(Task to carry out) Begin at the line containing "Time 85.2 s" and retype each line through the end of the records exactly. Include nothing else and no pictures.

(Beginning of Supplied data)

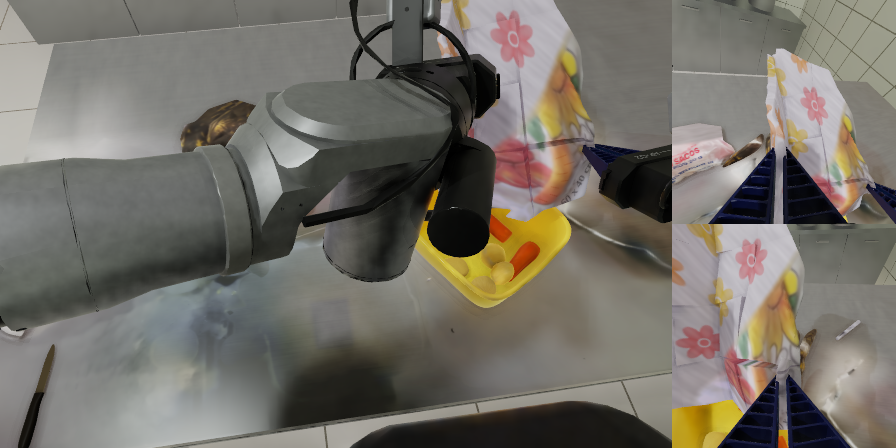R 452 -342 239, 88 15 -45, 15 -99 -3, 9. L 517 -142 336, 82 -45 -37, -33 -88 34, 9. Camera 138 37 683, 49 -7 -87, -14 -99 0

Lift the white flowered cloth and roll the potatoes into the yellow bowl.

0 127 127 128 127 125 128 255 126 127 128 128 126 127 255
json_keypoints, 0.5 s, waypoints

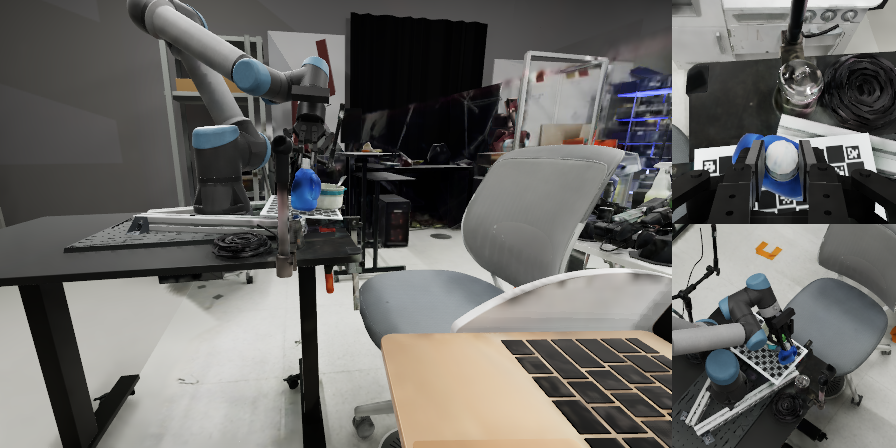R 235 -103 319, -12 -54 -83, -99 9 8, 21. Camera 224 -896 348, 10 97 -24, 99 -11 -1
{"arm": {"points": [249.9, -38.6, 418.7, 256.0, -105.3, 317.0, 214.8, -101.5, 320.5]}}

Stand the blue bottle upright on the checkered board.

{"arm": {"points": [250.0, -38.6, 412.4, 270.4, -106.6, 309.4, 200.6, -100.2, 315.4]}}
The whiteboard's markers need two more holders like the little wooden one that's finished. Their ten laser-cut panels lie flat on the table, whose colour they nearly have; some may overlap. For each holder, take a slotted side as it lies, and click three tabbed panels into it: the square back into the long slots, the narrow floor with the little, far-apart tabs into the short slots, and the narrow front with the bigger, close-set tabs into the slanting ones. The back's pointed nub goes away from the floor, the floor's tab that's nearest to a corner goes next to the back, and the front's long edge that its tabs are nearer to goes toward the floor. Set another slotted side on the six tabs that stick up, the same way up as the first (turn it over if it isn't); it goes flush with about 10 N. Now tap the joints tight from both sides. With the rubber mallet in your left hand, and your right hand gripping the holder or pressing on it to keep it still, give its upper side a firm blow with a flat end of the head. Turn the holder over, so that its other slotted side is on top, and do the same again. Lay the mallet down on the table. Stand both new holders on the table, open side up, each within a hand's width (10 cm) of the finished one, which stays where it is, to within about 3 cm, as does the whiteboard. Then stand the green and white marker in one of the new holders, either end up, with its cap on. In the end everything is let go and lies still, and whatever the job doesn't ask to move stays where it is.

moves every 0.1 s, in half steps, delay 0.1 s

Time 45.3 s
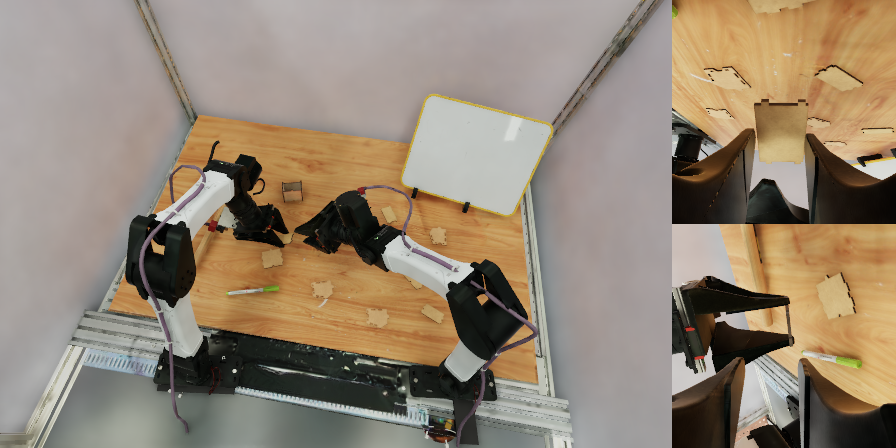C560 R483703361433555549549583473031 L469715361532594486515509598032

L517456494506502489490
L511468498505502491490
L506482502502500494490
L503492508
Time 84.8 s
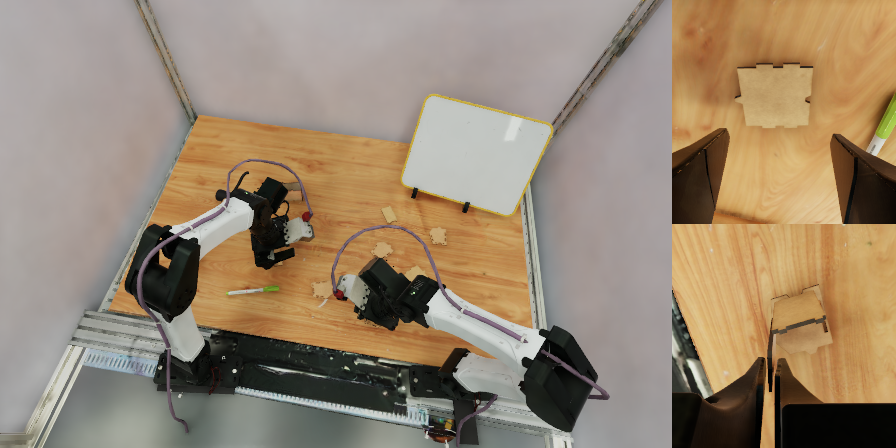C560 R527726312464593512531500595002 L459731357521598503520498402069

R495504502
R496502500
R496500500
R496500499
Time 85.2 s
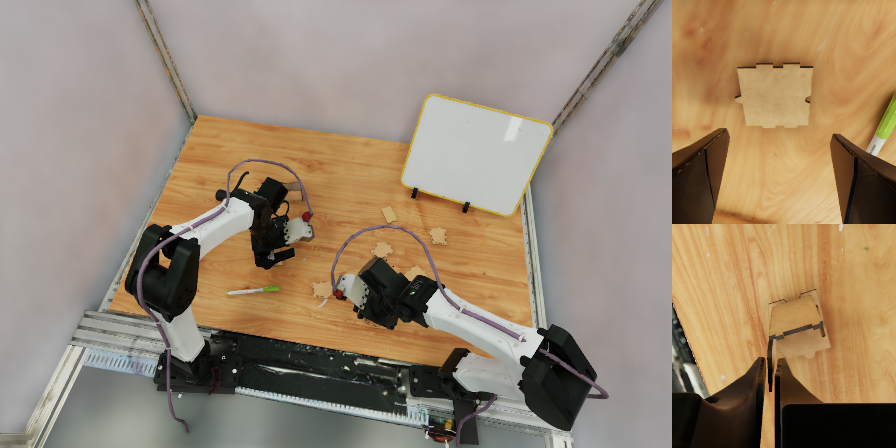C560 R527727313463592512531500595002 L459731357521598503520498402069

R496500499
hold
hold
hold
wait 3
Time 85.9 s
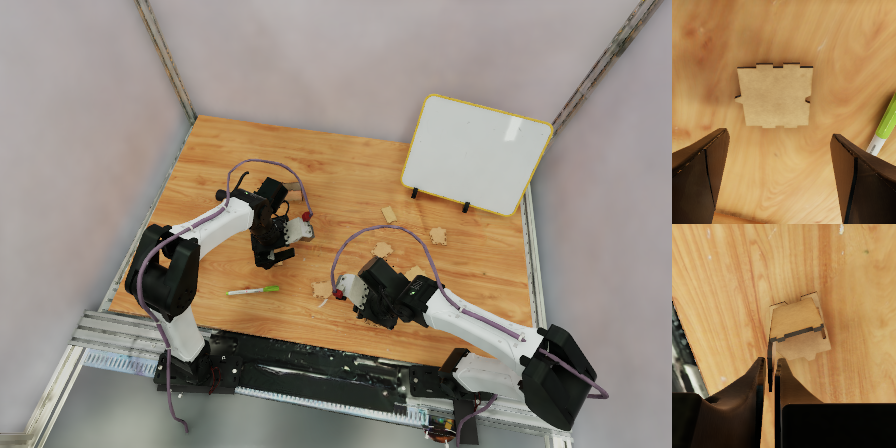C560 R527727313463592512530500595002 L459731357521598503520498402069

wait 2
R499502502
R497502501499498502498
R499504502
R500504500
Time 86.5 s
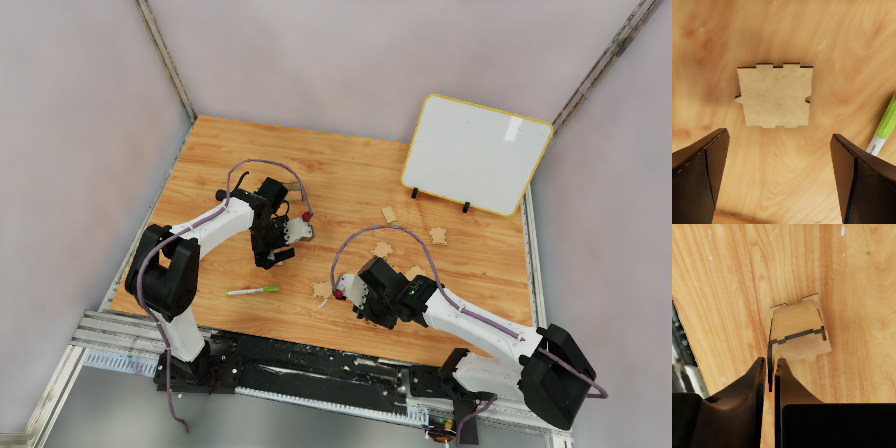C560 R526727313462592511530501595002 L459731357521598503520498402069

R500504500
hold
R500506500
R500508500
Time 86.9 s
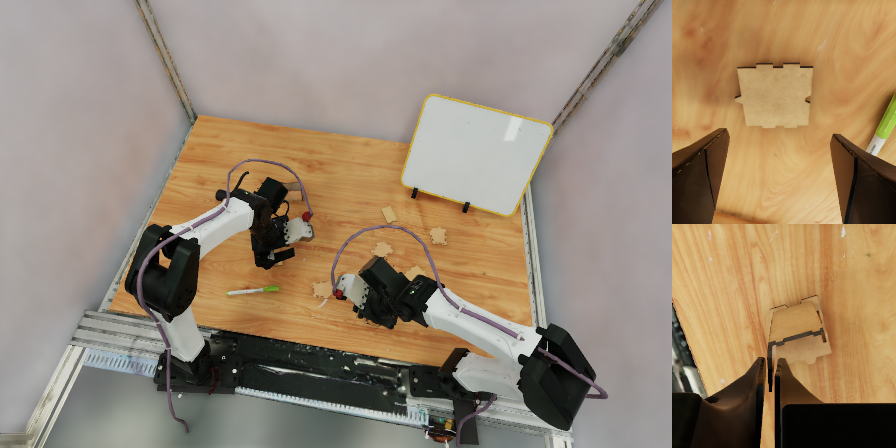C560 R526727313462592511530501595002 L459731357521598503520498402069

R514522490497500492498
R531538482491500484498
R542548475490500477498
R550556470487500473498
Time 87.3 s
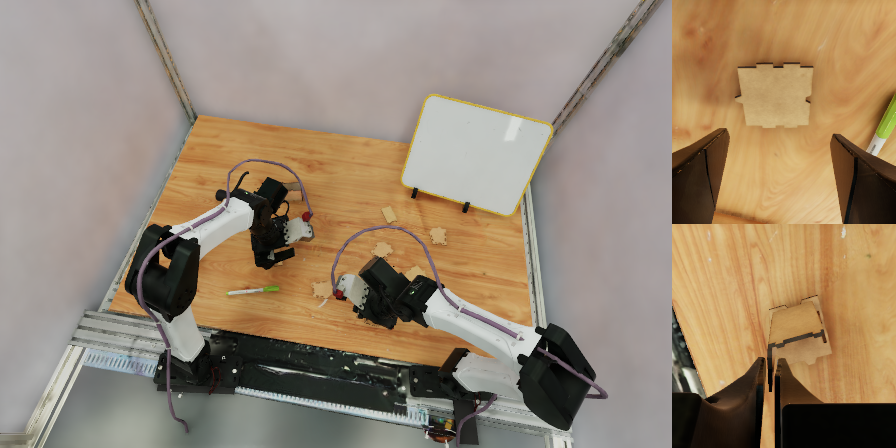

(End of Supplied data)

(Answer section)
Time 85.2 s
C560 R527727313463592512531500595002 L459731357521598503520498402069

R496500499
hold
hold
hold
wait 3
Time 85.9 s
C560 R527727313463592512530500595002 L459731357521598503520498402069

wait 2
R499502502
R497502501499498502498
R499504502
R500504500
Time 86.5 s
C560 R526727313462592511530501595002 L459731357521598503520498402069

R500504500
hold
R500506500
R500508500
Time 86.9 s
C560 R526727313462592511530501595002 L459731357521598503520498402069

R514522490497500492498
R531538482491500484498
R542548475490500477498
R550556470487500473498
Time 87.3 s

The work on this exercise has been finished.